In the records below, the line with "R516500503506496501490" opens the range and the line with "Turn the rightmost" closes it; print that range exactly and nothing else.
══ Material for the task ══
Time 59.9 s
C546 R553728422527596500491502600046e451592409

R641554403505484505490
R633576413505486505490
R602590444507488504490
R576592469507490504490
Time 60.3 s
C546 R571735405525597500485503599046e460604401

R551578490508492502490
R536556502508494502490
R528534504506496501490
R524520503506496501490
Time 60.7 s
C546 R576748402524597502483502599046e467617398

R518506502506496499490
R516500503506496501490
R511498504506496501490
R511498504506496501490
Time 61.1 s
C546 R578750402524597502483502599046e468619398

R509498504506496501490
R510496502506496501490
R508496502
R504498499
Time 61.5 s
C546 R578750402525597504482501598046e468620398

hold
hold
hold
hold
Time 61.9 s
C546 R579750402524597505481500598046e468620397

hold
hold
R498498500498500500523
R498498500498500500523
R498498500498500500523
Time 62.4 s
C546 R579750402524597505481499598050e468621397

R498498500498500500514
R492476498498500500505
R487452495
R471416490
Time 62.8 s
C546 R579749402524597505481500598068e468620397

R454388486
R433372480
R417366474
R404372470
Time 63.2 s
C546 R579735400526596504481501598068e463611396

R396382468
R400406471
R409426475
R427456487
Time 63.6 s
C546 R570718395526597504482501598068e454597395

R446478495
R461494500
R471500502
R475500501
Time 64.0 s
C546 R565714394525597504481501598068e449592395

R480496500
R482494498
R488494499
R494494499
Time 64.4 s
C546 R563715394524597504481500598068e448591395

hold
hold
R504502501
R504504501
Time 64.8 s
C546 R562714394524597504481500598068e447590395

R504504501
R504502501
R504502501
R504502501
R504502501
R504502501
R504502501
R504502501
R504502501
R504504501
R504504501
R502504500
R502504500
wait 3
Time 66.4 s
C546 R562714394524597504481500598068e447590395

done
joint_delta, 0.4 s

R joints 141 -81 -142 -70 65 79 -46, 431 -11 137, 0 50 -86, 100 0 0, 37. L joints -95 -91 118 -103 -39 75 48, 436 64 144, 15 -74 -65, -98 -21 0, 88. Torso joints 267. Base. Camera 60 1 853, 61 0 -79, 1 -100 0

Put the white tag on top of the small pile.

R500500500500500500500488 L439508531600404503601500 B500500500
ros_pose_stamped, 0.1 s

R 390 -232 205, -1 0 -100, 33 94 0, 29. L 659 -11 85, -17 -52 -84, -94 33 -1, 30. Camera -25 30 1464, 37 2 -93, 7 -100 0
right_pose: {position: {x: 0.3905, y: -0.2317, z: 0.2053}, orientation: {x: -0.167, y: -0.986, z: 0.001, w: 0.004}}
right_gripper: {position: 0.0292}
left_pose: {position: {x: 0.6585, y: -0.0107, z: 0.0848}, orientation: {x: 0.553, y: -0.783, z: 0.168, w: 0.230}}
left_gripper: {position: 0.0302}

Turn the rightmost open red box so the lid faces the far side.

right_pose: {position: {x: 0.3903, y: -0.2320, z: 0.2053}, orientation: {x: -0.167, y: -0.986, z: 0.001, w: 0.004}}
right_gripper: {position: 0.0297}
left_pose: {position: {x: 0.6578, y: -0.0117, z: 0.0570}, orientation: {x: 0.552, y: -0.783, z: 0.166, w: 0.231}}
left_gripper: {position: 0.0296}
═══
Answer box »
R516500503506496501490
R511498504506496501490
R511498504506496501490
Time 61.1 s
C546 R578750402524597502483502599046e468619398

R509498504506496501490
R510496502506496501490
R508496502
R504498499
Time 61.5 s
C546 R578750402525597504482501598046e468620398

hold
hold
hold
hold
Time 61.9 s
C546 R579750402524597505481500598046e468620397

hold
hold
R498498500498500500523
R498498500498500500523
R498498500498500500523
Time 62.4 s
C546 R579750402524597505481499598050e468621397

R498498500498500500514
R492476498498500500505
R487452495
R471416490
Time 62.8 s
C546 R579749402524597505481500598068e468620397

R454388486
R433372480
R417366474
R404372470
Time 63.2 s
C546 R579735400526596504481501598068e463611396

R396382468
R400406471
R409426475
R427456487
Time 63.6 s
C546 R570718395526597504482501598068e454597395

R446478495
R461494500
R471500502
R475500501
Time 64.0 s
C546 R565714394525597504481501598068e449592395

R480496500
R482494498
R488494499
R494494499
Time 64.4 s
C546 R563715394524597504481500598068e448591395

hold
hold
R504502501
R504504501
Time 64.8 s
C546 R562714394524597504481500598068e447590395

R504504501
R504502501
R504502501
R504502501
R504502501
R504502501
R504502501
R504502501
R504502501
R504504501
R504504501
R502504500
R502504500
wait 3
Time 66.4 s
C546 R562714394524597504481500598068e447590395

done
joint_delta, 0.4 s

R joints 141 -81 -142 -70 65 79 -46, 431 -11 137, 0 50 -86, 100 0 0, 37. L joints -95 -91 118 -103 -39 75 48, 436 64 144, 15 -74 -65, -98 -21 0, 88. Torso joints 267. Base. Camera 60 1 853, 61 0 -79, 1 -100 0

Put the white tag on top of the small pile.

R500500500500500500500488 L439508531600404503601500 B500500500
ros_pose_stamped, 0.1 s

R 390 -232 205, -1 0 -100, 33 94 0, 29. L 659 -11 85, -17 -52 -84, -94 33 -1, 30. Camera -25 30 1464, 37 2 -93, 7 -100 0
right_pose: {position: {x: 0.3905, y: -0.2317, z: 0.2053}, orientation: {x: -0.167, y: -0.986, z: 0.001, w: 0.004}}
right_gripper: {position: 0.0292}
left_pose: {position: {x: 0.6585, y: -0.0107, z: 0.0848}, orientation: {x: 0.553, y: -0.783, z: 0.168, w: 0.230}}
left_gripper: {position: 0.0302}

Turn the rightmost open red box so the lid faces the far side.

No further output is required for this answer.